You Say Patriarchy, I Say Equality (With Bonus Quiz!)

Shorter Ann Althouse: “What’s the deal with you flighty “pro-sex” feminists? First, you believe that patriarchal repression of female sexuality is bad. Then you object if someone engages in creepy sniggering about your body when you appear dressed appropriately at a political event and attacks you with erroneous descriptions of your website and lunatic, insulting conspiracy theories. Make up your minds!”

Bonus contrarian silliness: Althouse approvingly cites this allegedly “debunking” argument by Mickey Kaus: “Murray reminds me of those radical feminists who insist that their reasons for censoring pornography are completely different from Pat Robertson’s. No they’re not.”

You’d think that as a MacKinnonite radical Althouse would understand this, but yes, they really are. Catharine MacKinnon and Donald Wildmon really don’t want to censor pornography for the same reasons, and often don’t even favor the same remedies. Both of their conclusions are, I believe, mistaken–I don’t believe that state suppression of sexually explicit material is desirable on policy grounds or consistent with the First Amendment properly understood–but to argue that there’s no normative difference between wanting to ban sexually explicit material to uphold traditional (and patriarchal) sexual mores and wanting to create a civil remedy in cases where pornography has demonstrably harmed women is absurd.

Here, as an educational service, is a quick quiz. One of those quotes is from Catherine MacKinnon’s Feminism Unmodified, another from Robert Bork’s Slouching Towards Gomorrah. See if you can spot the difference!

  • “Pornography turns sex inequality into sexuality and turns male dominance into sex difference…Thus does pornography, cloaked in the essence of nature and the index of freedom, turn the inequality between women and men into those twin icons of male supremacy, sex and speech, and a practice of sex discrimination into a legal entitlement. Confronting pornography through civil rights law–meaning, with a concrete intention of actually doing something about the damage pornography does to women’s safety and status–has somewhat illuminated the social meaning of state power.”

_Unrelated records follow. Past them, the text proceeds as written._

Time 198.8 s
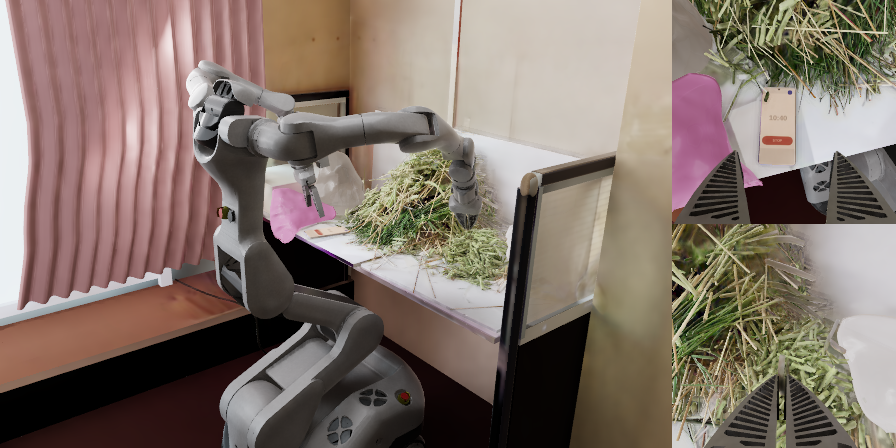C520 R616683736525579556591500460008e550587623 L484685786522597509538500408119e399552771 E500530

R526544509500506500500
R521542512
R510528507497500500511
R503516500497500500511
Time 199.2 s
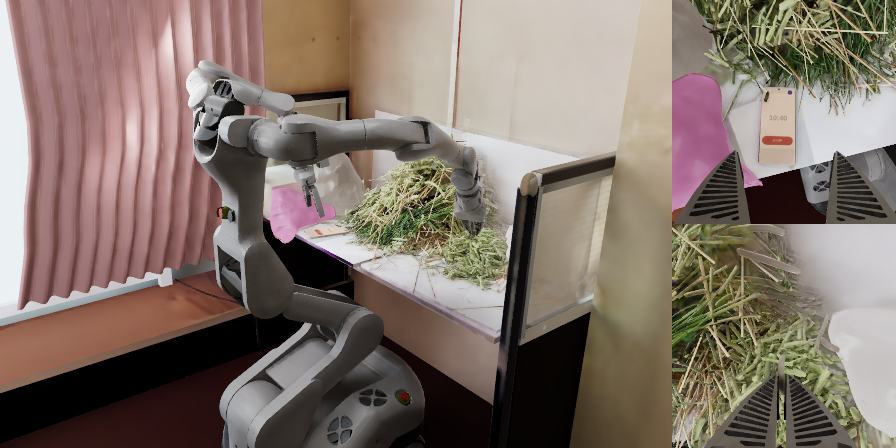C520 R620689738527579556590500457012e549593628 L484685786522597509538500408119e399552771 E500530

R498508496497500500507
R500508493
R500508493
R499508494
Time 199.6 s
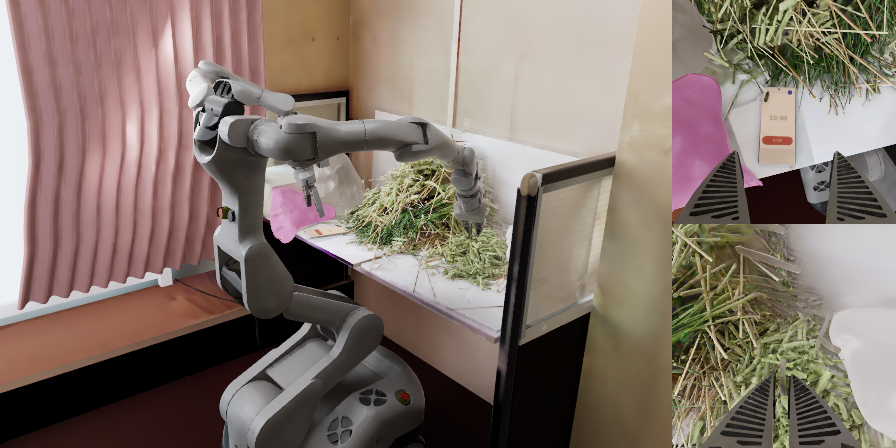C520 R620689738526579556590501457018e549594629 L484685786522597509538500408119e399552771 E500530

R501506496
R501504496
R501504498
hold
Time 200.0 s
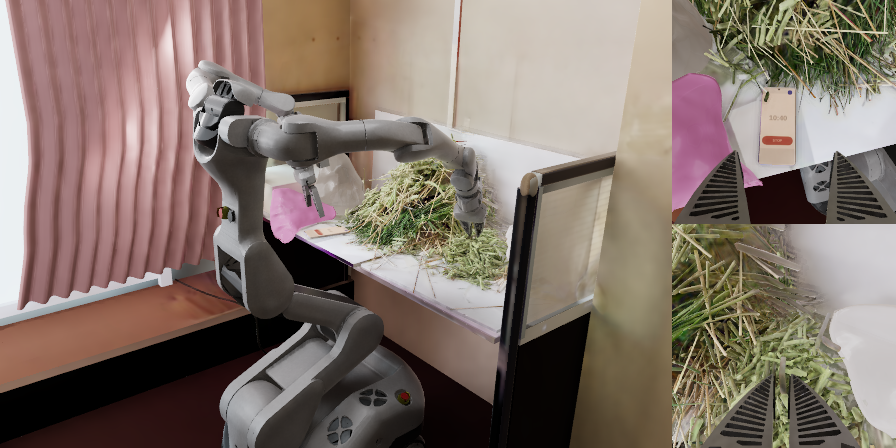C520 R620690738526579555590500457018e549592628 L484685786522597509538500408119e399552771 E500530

  • “Sooner of later censorship is going to have to be considered as popular culture continues plunging to ever more sickening lows…It is possible to argue for censorship…on the ground that in a republican form of government where the people rule, it is crucial that the character of the citizenry not be debased…Can there be any doubt that as pornography and depictions of violence become increasingly popular and increasingly accessible, attitudes about marriage, fidelity, divorce, obligations to children, the use of force, and permissible public behavior and language will change?…It would be better, I think, to drop the word “feminism” because the movement no longer has a constructive role to play; its work is done. There are no artificial barriers left to women’s achievement.”

Tough one, eh? Everyone else is dismissed. For Althouse and Kaus, Bork is the second set of quotes. You’re welcome!